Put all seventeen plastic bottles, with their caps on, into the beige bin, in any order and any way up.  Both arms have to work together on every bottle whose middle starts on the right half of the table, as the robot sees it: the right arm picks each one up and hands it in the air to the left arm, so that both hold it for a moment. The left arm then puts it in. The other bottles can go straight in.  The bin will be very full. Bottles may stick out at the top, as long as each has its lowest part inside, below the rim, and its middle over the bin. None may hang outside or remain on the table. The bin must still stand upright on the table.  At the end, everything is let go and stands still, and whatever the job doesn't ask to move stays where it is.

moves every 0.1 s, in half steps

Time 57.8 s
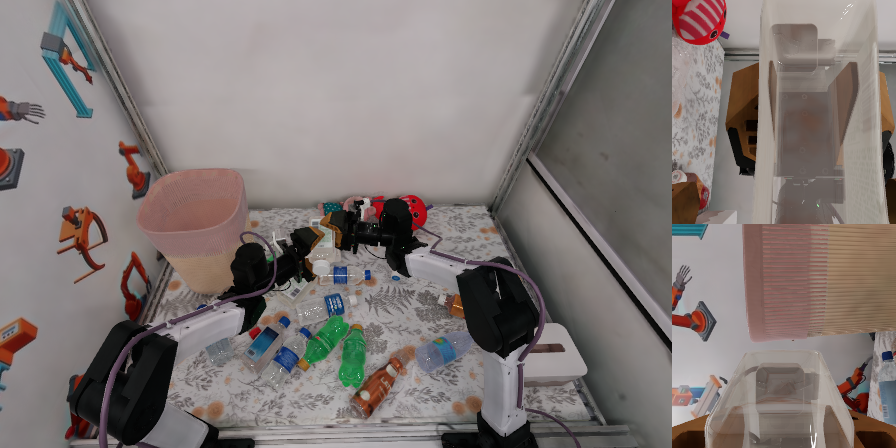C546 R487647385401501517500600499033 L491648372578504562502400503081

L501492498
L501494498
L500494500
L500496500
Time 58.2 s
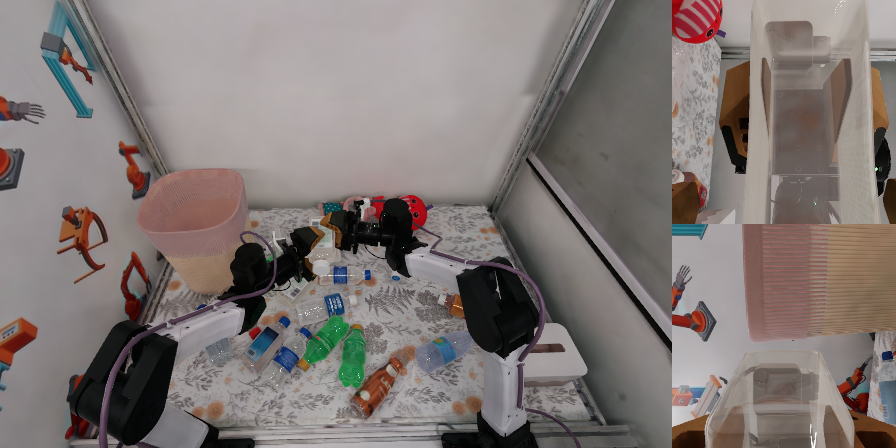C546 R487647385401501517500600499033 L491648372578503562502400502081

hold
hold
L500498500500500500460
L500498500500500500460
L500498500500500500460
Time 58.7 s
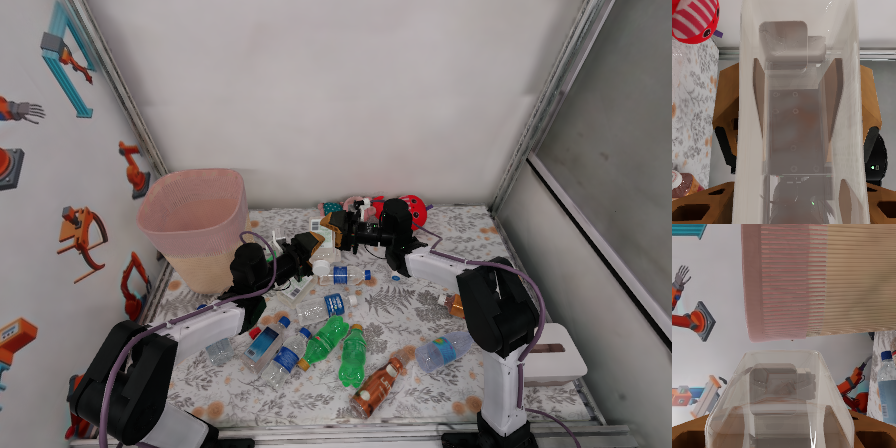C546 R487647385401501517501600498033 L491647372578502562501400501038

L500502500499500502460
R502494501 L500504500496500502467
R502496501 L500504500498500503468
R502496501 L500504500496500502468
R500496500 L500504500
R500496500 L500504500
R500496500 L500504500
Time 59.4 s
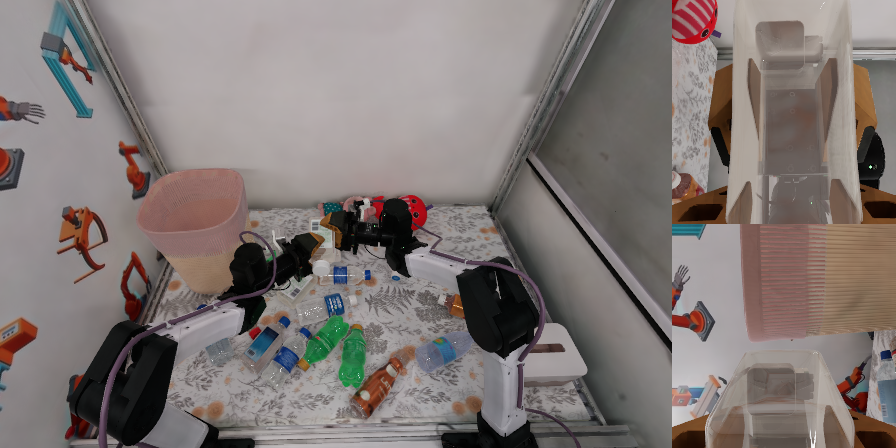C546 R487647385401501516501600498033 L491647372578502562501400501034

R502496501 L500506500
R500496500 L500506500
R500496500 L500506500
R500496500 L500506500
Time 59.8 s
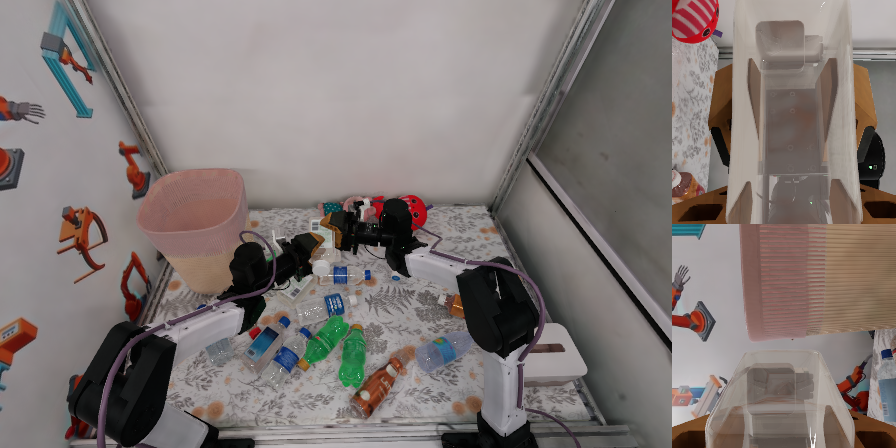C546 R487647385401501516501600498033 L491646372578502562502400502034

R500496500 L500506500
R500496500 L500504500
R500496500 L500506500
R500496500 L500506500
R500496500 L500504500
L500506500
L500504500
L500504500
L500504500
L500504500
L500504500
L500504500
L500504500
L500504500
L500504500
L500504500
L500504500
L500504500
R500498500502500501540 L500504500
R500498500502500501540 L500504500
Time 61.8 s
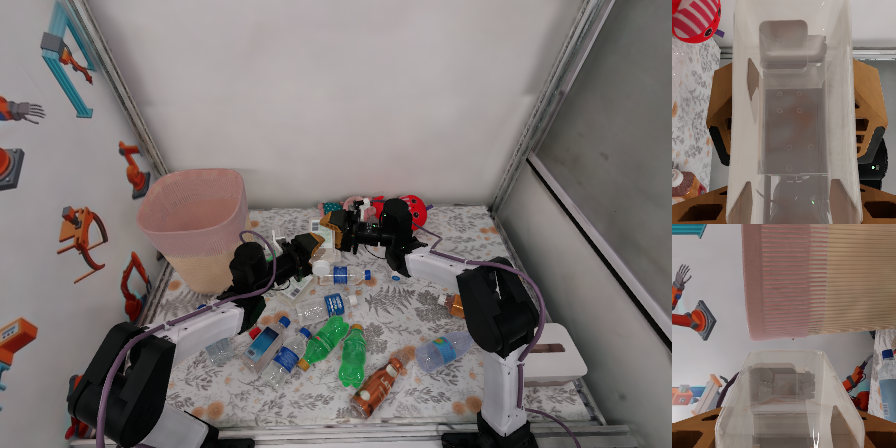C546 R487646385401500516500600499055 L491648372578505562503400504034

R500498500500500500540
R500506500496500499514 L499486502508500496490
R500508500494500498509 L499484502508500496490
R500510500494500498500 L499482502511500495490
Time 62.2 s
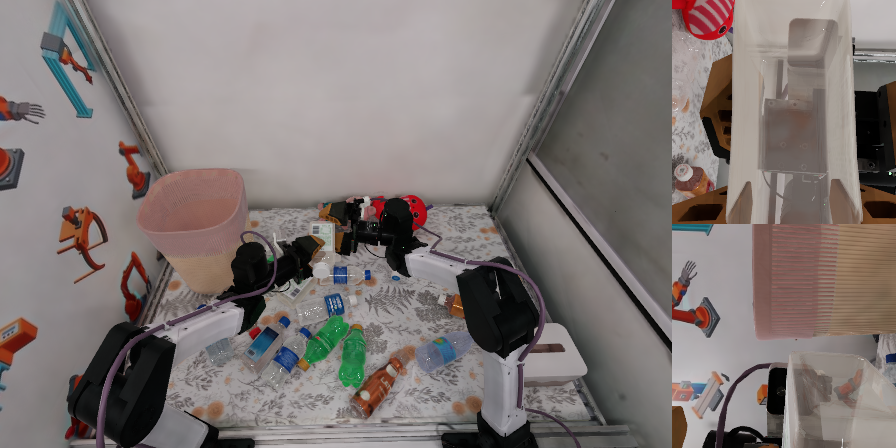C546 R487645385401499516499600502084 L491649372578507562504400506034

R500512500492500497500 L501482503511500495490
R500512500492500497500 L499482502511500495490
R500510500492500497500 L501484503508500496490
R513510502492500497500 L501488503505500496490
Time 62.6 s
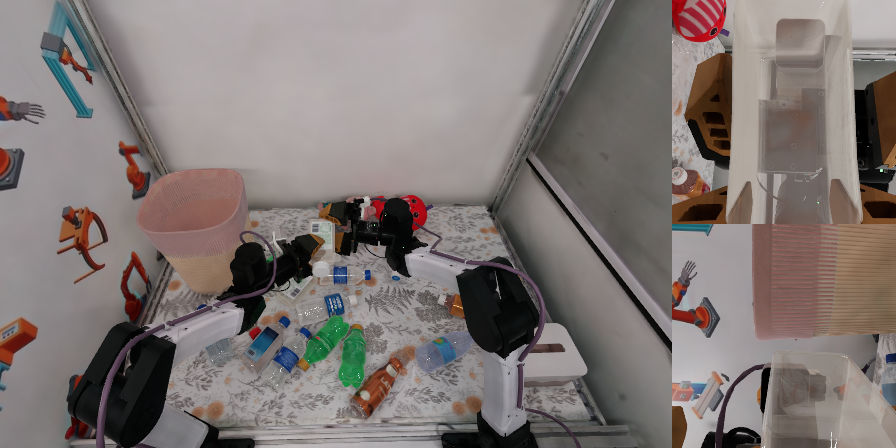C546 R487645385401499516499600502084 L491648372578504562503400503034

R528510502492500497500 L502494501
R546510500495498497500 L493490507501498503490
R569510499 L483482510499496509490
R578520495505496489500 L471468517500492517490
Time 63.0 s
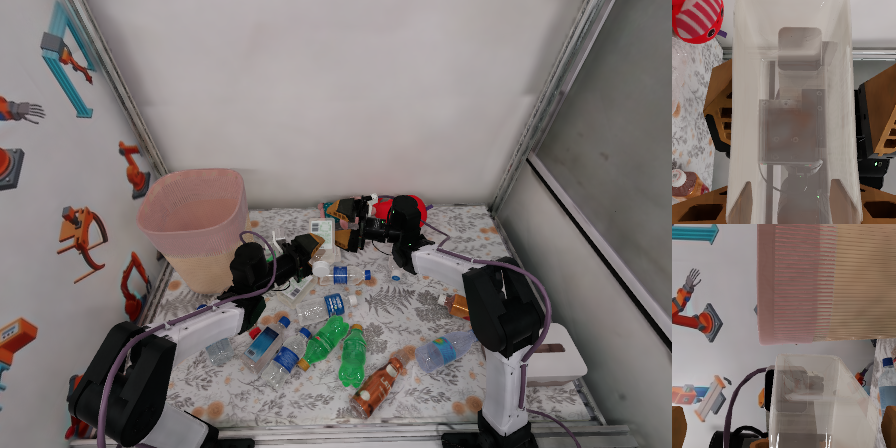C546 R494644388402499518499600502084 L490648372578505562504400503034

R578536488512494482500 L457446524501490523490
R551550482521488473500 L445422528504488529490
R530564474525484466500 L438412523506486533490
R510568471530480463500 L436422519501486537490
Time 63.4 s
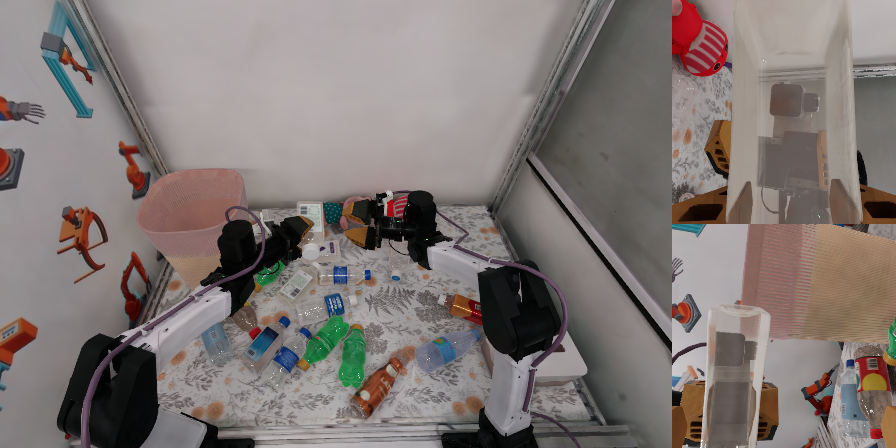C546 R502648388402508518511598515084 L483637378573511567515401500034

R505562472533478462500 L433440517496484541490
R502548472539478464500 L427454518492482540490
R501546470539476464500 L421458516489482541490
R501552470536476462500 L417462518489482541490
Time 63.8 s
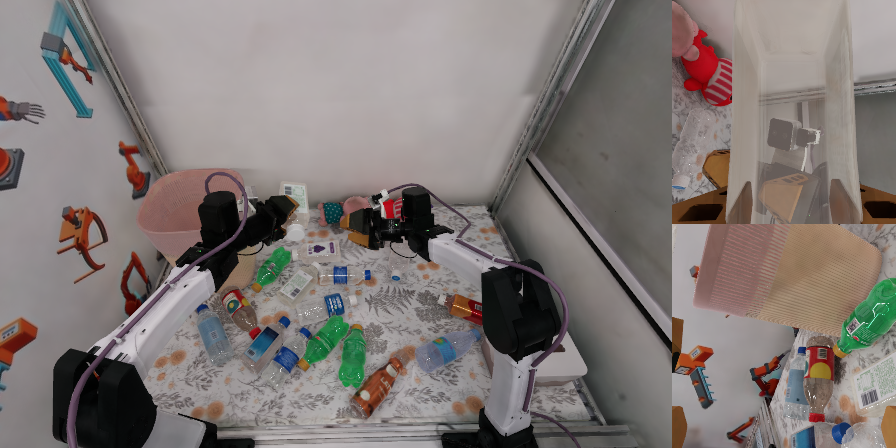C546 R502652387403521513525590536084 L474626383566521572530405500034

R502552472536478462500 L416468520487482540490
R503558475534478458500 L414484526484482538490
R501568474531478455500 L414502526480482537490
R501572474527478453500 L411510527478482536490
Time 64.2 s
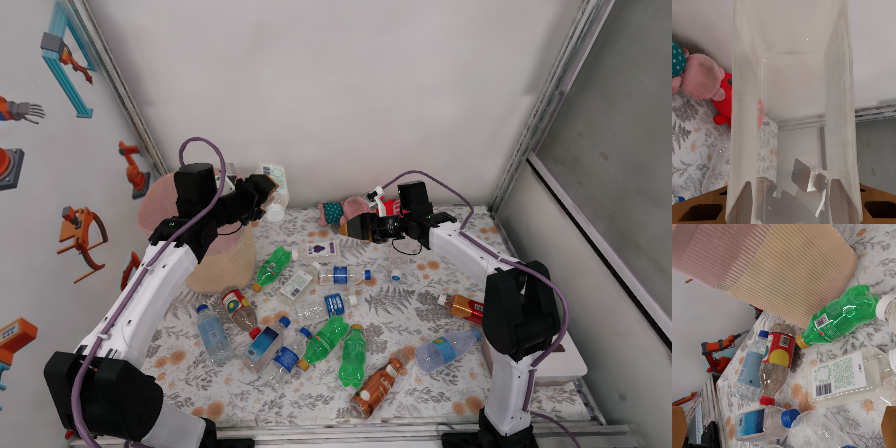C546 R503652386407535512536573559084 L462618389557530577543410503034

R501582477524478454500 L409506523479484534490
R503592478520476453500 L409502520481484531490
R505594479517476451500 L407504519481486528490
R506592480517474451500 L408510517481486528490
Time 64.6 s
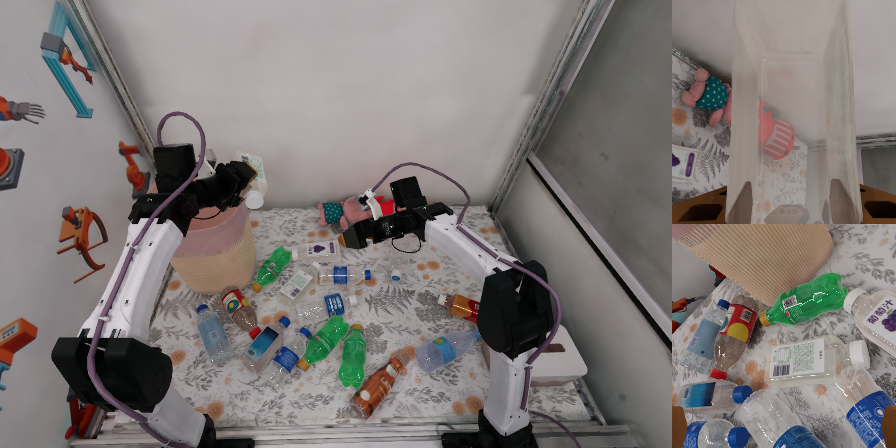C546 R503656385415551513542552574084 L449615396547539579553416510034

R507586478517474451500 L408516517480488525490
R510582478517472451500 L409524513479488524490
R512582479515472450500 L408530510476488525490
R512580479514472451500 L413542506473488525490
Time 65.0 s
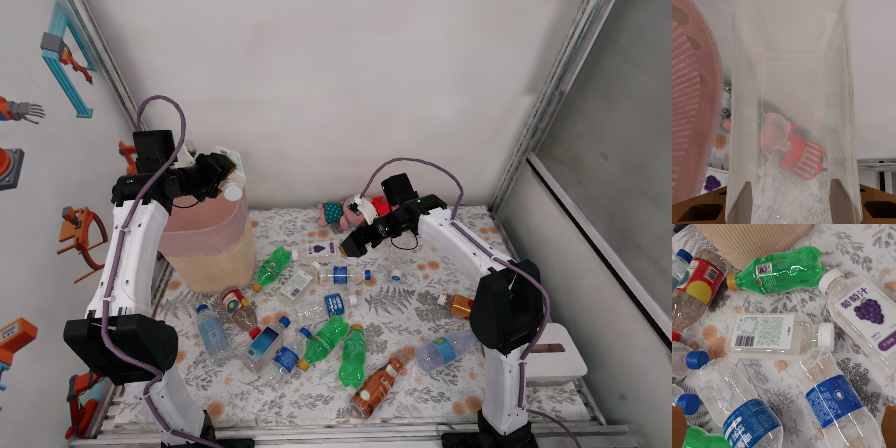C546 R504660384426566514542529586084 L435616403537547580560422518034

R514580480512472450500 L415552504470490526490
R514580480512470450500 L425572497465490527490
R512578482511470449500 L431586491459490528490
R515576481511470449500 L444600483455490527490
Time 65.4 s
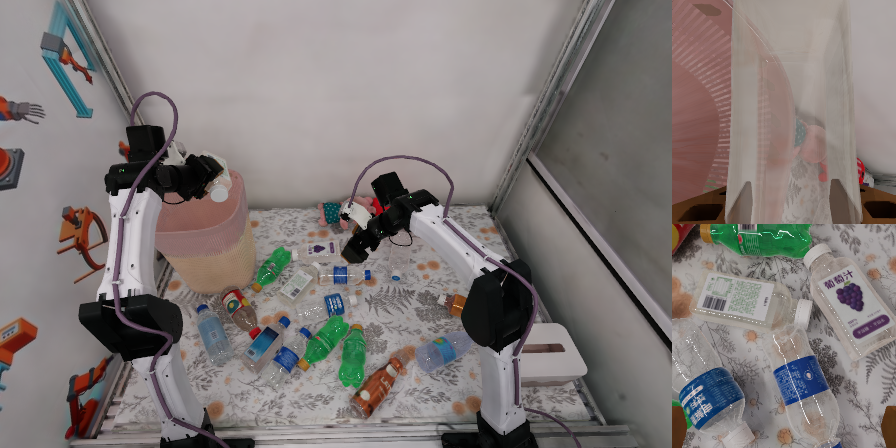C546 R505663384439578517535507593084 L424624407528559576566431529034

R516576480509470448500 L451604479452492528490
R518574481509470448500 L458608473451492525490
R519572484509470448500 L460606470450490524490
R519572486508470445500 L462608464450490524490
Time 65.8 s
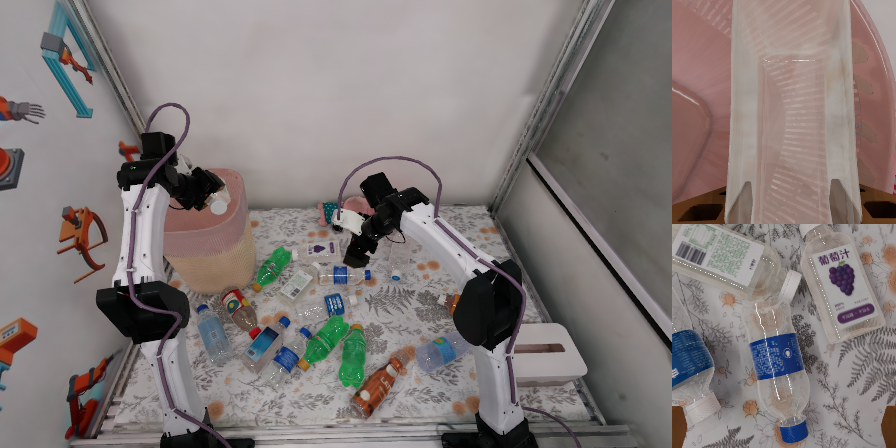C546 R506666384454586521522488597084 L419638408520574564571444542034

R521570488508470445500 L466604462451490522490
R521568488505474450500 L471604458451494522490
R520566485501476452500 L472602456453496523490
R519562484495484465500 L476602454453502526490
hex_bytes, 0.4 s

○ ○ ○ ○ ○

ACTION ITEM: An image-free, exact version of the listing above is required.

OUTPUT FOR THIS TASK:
Put all seventeen plastic bottles, with their caps on, into the beige bin, in any order and any way up.  Both arms have to work together on every bottle whose middle starts on the right half of the table, as the robot sees it: the right arm picks each one up and hands it in the air to the left arm, so that both hold it for a moment. The left arm then puts it in. The other bottles can go straight in.  The bin will be very full. Bottles may stick out at the top, as long as each has its lowest part inside, below the rim, and its middle over the bin. None may hang outside or remain on the table. The bin must still stand upright on the table.  At the end, everything is let go and stands still, and whatever the job doesn't ask to move stays where it is.

moves every 0.1 s, in half steps

Time 57.8 s
C546 R487647385401501517500600499033 L491648372578504562502400503081

L501492498
L501494498
L500494500
L500496500
Time 58.2 s
C546 R487647385401501517500600499033 L491648372578503562502400502081

hold
hold
L500498500500500500460
L500498500500500500460
L500498500500500500460
Time 58.7 s
C546 R487647385401501517501600498033 L491647372578502562501400501038

L500502500499500502460
R502494501 L500504500496500502467
R502496501 L500504500498500503468
R502496501 L500504500496500502468
R500496500 L500504500
R500496500 L500504500
R500496500 L500504500
Time 59.4 s
C546 R487647385401501516501600498033 L491647372578502562501400501034

R502496501 L500506500
R500496500 L500506500
R500496500 L500506500
R500496500 L500506500
Time 59.8 s
C546 R487647385401501516501600498033 L491646372578502562502400502034

R500496500 L500506500
R500496500 L500504500
R500496500 L500506500
R500496500 L500506500
R500496500 L500504500
L500506500
L500504500
L500504500
L500504500
L500504500
L500504500
L500504500
L500504500
L500504500
L500504500
L500504500
L500504500
L500504500
R500498500502500501540 L500504500
R500498500502500501540 L500504500
Time 61.8 s
C546 R487646385401500516500600499055 L491648372578505562503400504034

R500498500500500500540
R500506500496500499514 L499486502508500496490
R500508500494500498509 L499484502508500496490
R500510500494500498500 L499482502511500495490
Time 62.2 s
C546 R487645385401499516499600502084 L491649372578507562504400506034

R500512500492500497500 L501482503511500495490
R500512500492500497500 L499482502511500495490
R500510500492500497500 L501484503508500496490
R513510502492500497500 L501488503505500496490
Time 62.6 s
C546 R487645385401499516499600502084 L491648372578504562503400503034

R528510502492500497500 L502494501
R546510500495498497500 L493490507501498503490
R569510499 L483482510499496509490
R578520495505496489500 L471468517500492517490
Time 63.0 s
C546 R494644388402499518499600502084 L490648372578505562504400503034

R578536488512494482500 L457446524501490523490
R551550482521488473500 L445422528504488529490
R530564474525484466500 L438412523506486533490
R510568471530480463500 L436422519501486537490
Time 63.4 s
C546 R502648388402508518511598515084 L483637378573511567515401500034

R505562472533478462500 L433440517496484541490
R502548472539478464500 L427454518492482540490
R501546470539476464500 L421458516489482541490
R501552470536476462500 L417462518489482541490
Time 63.8 s
C546 R502652387403521513525590536084 L474626383566521572530405500034

R502552472536478462500 L416468520487482540490
R503558475534478458500 L414484526484482538490
R501568474531478455500 L414502526480482537490
R501572474527478453500 L411510527478482536490
Time 64.2 s
C546 R503652386407535512536573559084 L462618389557530577543410503034

R501582477524478454500 L409506523479484534490
R503592478520476453500 L409502520481484531490
R505594479517476451500 L407504519481486528490
R506592480517474451500 L408510517481486528490
Time 64.6 s
C546 R503656385415551513542552574084 L449615396547539579553416510034

R507586478517474451500 L408516517480488525490
R510582478517472451500 L409524513479488524490
R512582479515472450500 L408530510476488525490
R512580479514472451500 L413542506473488525490
Time 65.0 s
C546 R504660384426566514542529586084 L435616403537547580560422518034

R514580480512472450500 L415552504470490526490
R514580480512470450500 L425572497465490527490
R512578482511470449500 L431586491459490528490
R515576481511470449500 L444600483455490527490
Time 65.4 s
C546 R505663384439578517535507593084 L424624407528559576566431529034

R516576480509470448500 L451604479452492528490
R518574481509470448500 L458608473451492525490
R519572484509470448500 L460606470450490524490
R519572486508470445500 L462608464450490524490
Time 65.8 s
C546 R506666384454586521522488597084 L419638408520574564571444542034

R521570488508470445500 L466604462451490522490
R521568488505474450500 L471604458451494522490
R520566485501476452500 L472602456453496523490
R519562484495484465500 L476602454453502526490
hex_bytes, 0.4 s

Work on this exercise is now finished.